Northeastern Section - 53rd Annual Meeting - 2018

Paper No. 58-1
Presentation Time: 8:00 AM-12:00 PM


CONNER, Christine C., Department of Geologic Sciences, Salem State University, Salem, MA 01970 and CULLEN, James L., Department of Geologic Sciences, Salem State University, Salem, MA; Department of Geologic Sciences, Salem State University, Salem, MA 01970

Recently several high-quality climate records from Greenland ice cores and north Atlantic deep- sea sediments have revealed that Holocene climate may not be as stable as previously thought, and that the millennial-scale rapid climate oscillations that characterized the last glacial interval have continued, but at a lower amplitude, into the Holocene Epoch. We have investigated these fluctuations in a set of high sedimentation records (EW9302 23GGC and ODP sites 980 and 984) from the northeast North Atlantic. We have documented Holocene changes in surface water conditions using stable oxygen isotope variations on three planktic foraminiferal species (G. bulloides, G. quinqueloba, and N. pachyderma (dextral)) and changes in the concentration of >150μm lithic grains per gram of sediment, or ice rafted debris (IRD). The records are well constrained with AMS carbon-14 dates that enable us to compare these records over the past 2800 years.

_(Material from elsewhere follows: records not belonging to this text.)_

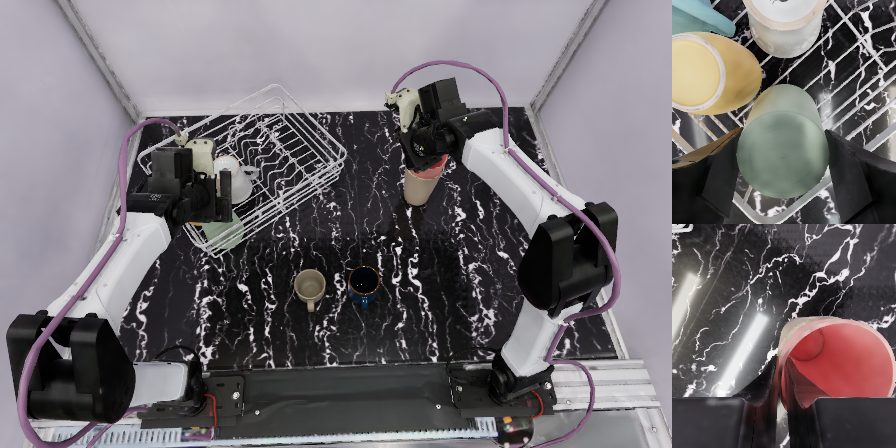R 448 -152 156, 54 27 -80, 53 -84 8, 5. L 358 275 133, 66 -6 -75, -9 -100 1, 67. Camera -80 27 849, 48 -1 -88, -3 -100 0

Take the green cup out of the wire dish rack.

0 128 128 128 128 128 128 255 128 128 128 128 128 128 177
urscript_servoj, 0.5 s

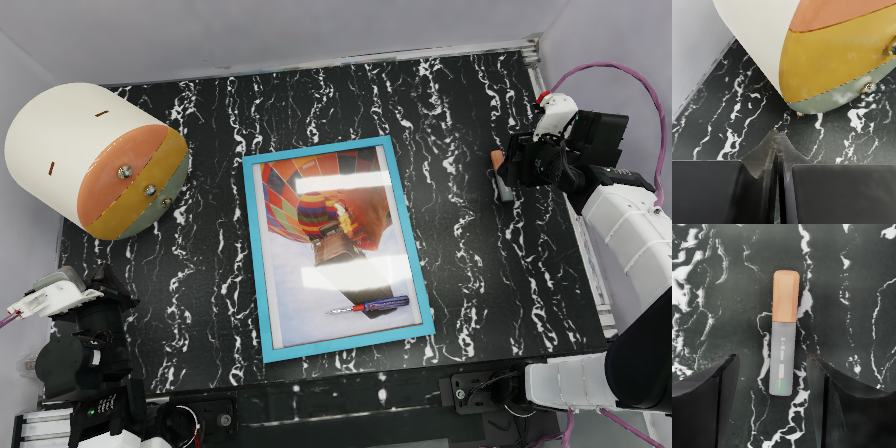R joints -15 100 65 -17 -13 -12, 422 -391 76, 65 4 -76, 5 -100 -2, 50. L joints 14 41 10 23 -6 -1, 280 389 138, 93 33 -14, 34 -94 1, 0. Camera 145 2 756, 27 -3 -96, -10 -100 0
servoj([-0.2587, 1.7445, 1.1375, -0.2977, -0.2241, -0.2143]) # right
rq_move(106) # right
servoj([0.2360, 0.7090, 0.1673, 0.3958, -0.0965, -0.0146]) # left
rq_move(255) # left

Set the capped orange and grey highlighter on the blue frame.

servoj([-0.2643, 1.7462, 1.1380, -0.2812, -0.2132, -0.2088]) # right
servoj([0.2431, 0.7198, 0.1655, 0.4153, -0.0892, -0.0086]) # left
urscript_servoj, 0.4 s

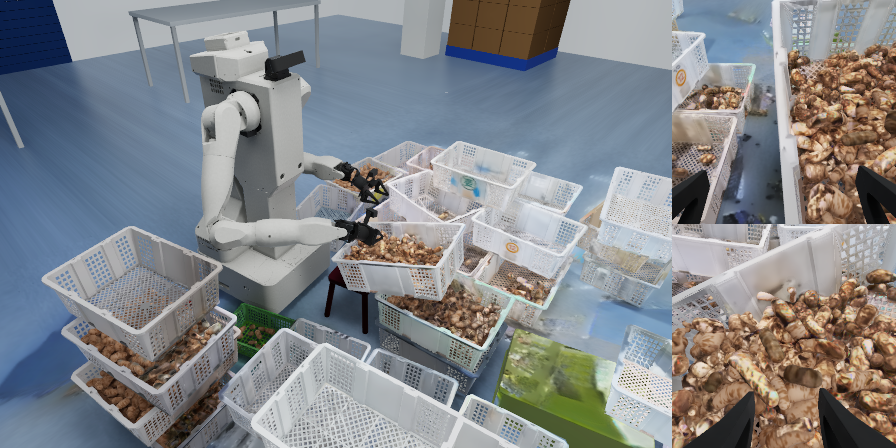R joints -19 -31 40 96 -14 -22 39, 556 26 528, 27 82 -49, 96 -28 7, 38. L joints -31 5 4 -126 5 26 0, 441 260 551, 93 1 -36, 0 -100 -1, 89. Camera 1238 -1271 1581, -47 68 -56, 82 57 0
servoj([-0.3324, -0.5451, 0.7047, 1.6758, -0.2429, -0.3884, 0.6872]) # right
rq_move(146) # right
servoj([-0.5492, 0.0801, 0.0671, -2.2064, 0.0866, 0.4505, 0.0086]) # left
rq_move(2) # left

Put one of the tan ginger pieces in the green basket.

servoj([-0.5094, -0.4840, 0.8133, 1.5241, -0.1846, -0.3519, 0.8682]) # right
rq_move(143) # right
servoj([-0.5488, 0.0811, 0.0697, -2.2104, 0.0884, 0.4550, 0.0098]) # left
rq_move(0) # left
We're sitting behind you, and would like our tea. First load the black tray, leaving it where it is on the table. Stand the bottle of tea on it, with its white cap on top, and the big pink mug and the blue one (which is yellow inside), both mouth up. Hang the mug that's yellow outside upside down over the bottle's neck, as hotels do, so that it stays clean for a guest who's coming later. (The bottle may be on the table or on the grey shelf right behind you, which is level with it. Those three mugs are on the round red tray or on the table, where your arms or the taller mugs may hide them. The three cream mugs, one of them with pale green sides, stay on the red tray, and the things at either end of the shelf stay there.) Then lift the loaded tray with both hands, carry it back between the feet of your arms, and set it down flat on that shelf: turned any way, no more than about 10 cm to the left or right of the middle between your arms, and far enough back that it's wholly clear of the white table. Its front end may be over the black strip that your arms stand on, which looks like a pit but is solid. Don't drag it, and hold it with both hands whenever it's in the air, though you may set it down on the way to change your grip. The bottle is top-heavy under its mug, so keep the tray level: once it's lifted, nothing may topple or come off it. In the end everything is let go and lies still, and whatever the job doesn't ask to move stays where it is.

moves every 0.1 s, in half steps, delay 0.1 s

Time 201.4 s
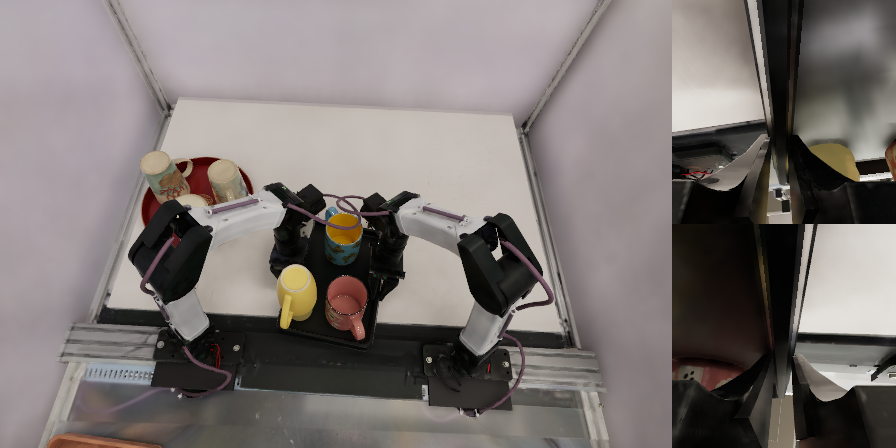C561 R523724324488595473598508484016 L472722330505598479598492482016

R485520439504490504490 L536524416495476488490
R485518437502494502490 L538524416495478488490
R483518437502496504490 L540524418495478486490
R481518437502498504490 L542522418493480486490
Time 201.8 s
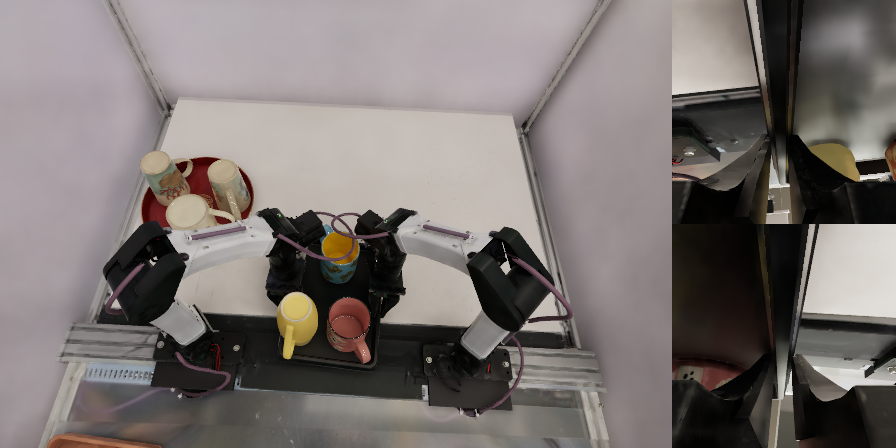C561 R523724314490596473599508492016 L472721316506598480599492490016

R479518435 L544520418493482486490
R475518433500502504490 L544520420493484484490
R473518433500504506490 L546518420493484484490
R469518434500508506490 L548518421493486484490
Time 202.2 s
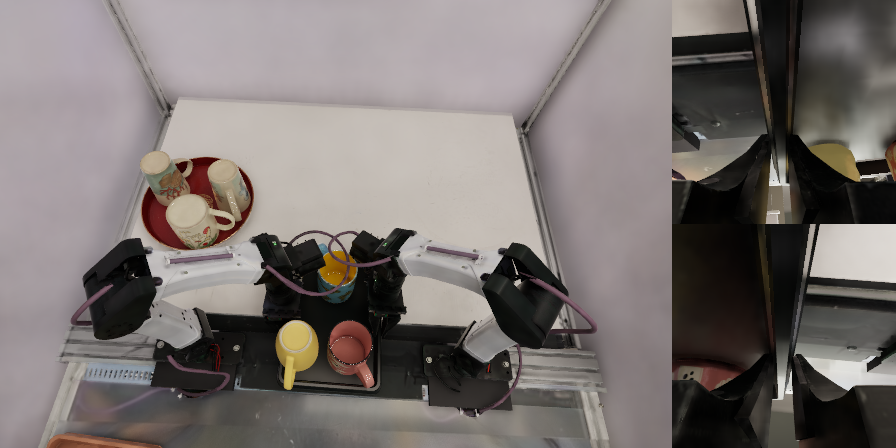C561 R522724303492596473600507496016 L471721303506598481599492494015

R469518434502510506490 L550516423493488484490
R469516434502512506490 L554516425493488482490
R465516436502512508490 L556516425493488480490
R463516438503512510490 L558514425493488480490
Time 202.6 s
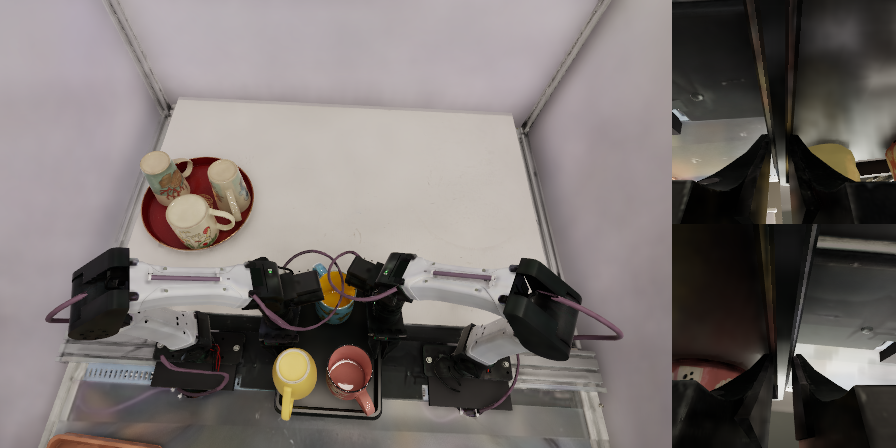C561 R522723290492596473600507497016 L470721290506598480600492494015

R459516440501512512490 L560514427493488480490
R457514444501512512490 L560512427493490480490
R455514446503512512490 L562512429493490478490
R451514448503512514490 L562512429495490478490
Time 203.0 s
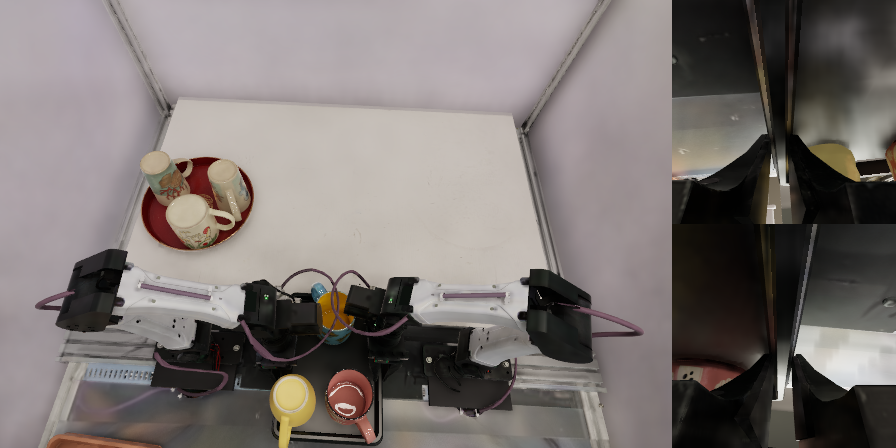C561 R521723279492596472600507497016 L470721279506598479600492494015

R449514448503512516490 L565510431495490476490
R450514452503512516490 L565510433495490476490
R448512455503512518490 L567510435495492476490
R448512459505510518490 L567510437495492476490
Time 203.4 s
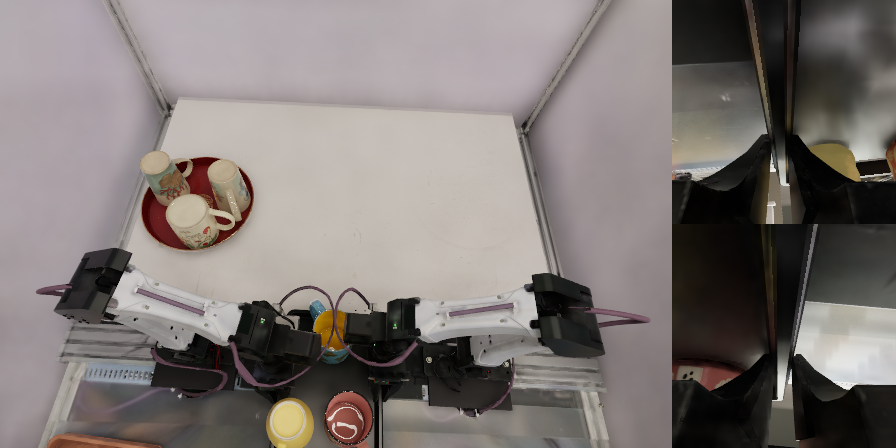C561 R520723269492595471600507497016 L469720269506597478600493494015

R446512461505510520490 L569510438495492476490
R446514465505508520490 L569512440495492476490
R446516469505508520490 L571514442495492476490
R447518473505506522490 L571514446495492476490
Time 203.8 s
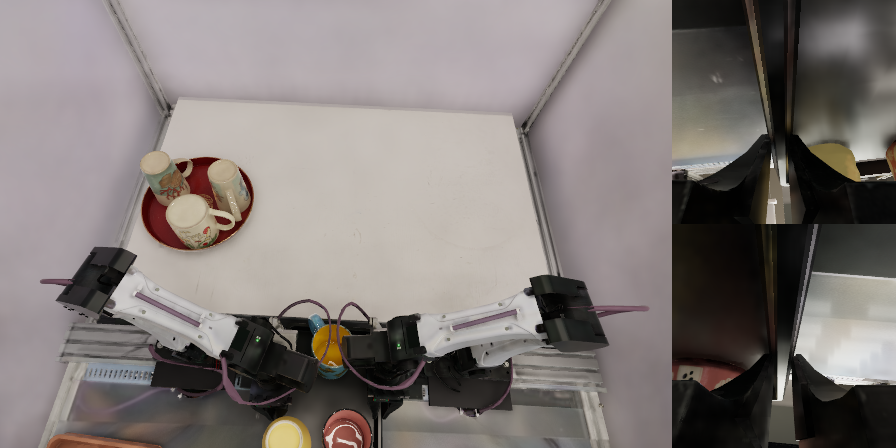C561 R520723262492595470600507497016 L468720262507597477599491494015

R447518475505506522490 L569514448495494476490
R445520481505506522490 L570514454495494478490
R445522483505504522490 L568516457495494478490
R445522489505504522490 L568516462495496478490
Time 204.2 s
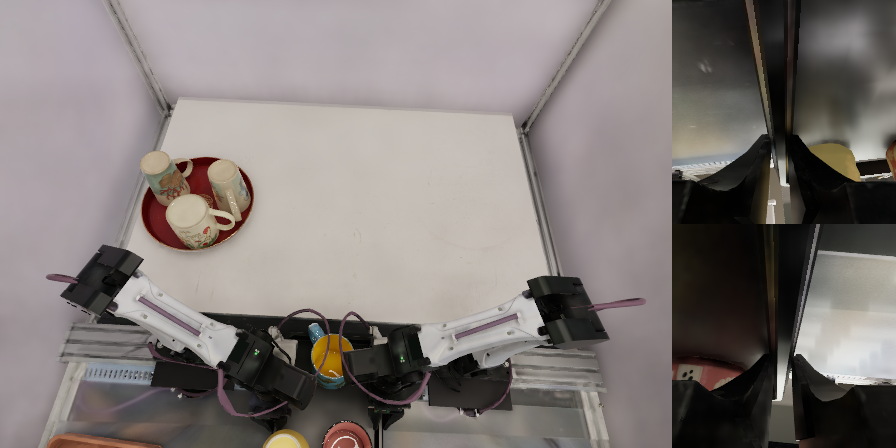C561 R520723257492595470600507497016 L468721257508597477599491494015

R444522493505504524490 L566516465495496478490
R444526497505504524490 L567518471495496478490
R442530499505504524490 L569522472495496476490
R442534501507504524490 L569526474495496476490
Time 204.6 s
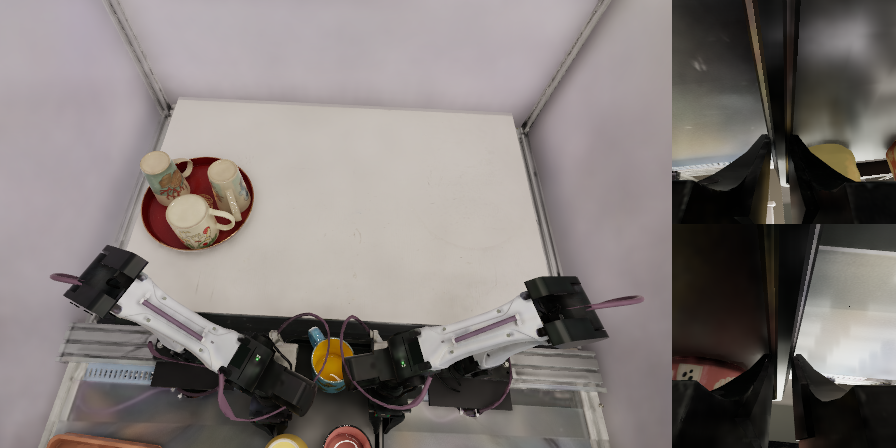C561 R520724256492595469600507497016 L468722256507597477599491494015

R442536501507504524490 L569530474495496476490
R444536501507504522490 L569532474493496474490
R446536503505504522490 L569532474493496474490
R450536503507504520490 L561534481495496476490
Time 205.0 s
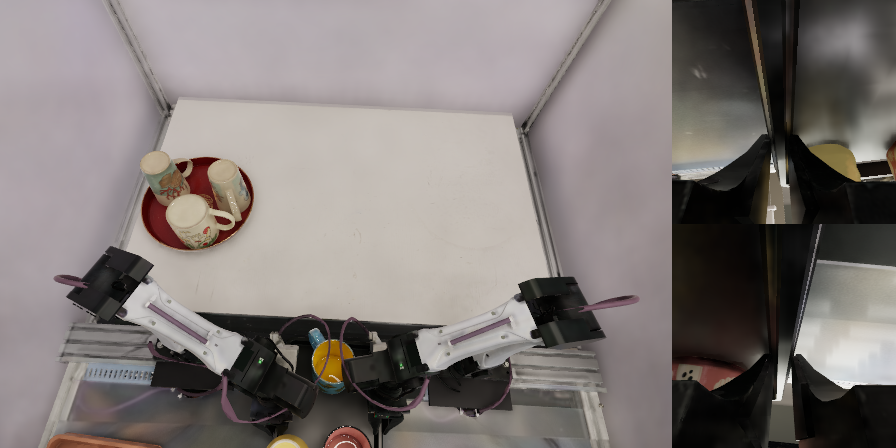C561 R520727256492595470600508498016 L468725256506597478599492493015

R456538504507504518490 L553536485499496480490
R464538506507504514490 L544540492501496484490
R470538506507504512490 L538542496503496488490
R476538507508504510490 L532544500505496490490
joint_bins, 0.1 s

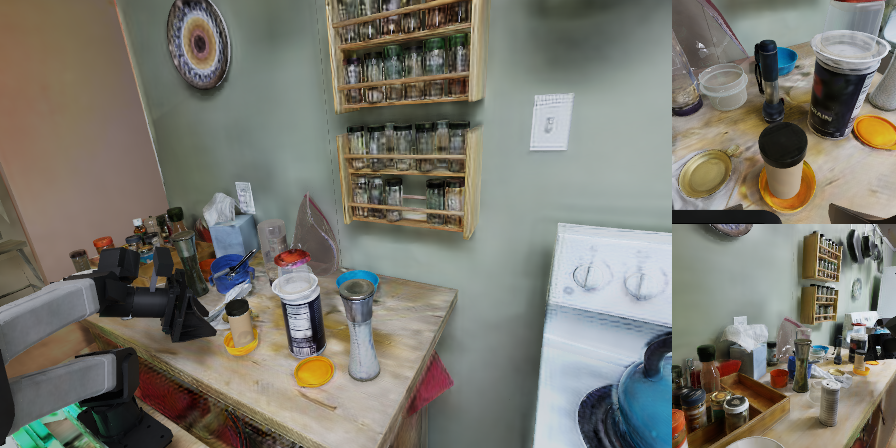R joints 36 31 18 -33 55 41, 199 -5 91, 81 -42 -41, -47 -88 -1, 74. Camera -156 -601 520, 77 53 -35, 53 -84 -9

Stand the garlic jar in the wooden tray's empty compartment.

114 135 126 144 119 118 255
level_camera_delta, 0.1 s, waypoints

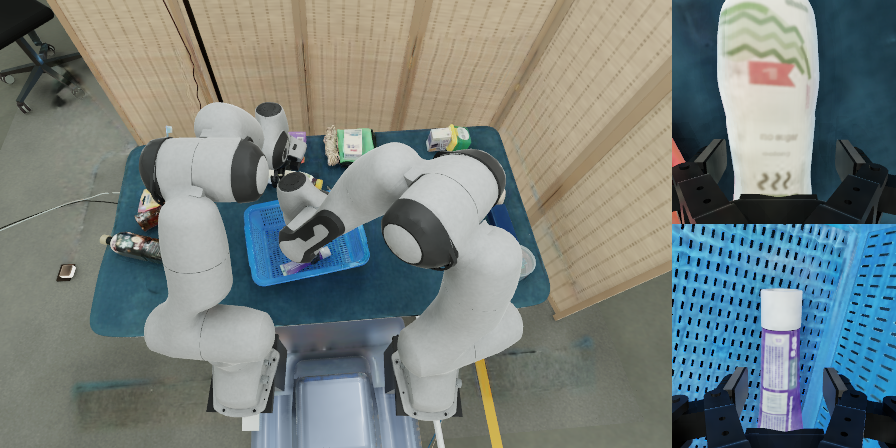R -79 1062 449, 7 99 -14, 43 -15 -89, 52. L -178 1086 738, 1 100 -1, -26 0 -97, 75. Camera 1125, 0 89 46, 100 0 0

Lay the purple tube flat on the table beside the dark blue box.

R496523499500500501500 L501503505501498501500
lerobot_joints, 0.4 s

23GGC has a higher late Holocene accumulation rate (45cm/kyr) than 980 and 984 and a notably higher input of IRD than is recorded at the other two locations. This more detailed record reveals ten distinct rapid increases in IRD (up to 237 lithic grains/gram) since 2800 calibrated YBP that have been preliminarily correlated with a series of smaller abrupt increases in ODP980 to the southeast and are likely associated with ice calving events related to the Greenland Ice Sheet.

Analysis of our planktic foraminifer δ18O data reveals coherent abrupt changes of up to 0.8 o/oo in all three species, recording rapid changes in NE North Atlantic surface water conditions. Lighter δ18O values in all three species seem to be coupled with increases in IRD input suggesting our δ18O records are responding more to changes in sea surface salinity (SSS) than to changes sea surface temperature (SST) which we would expect to be lower (and thus be associated with heavier δ18O values) during events of increased IRD input.